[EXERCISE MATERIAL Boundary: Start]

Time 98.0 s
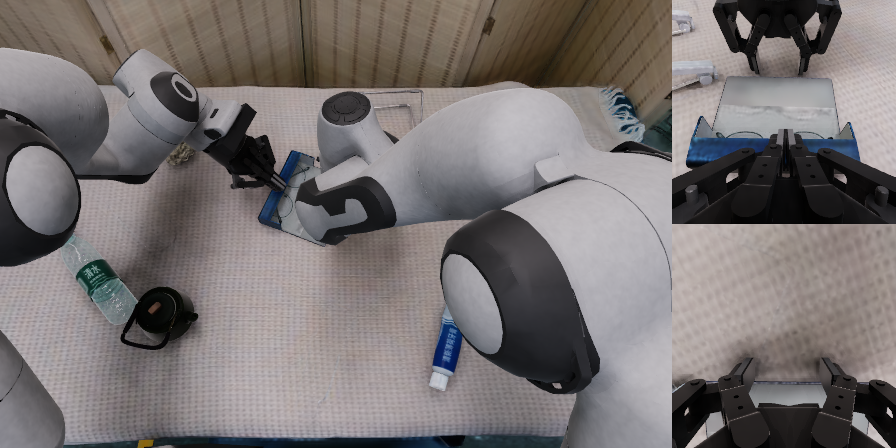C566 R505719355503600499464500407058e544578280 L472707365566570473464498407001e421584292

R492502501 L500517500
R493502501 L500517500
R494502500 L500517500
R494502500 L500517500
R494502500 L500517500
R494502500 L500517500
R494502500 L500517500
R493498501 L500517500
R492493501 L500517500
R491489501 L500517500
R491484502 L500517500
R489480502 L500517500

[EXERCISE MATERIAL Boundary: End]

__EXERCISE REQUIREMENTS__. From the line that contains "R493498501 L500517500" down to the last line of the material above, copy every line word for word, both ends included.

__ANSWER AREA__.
R493498501 L500517500
R492493501 L500517500
R491489501 L500517500
R491484502 L500517500
R489480502 L500517500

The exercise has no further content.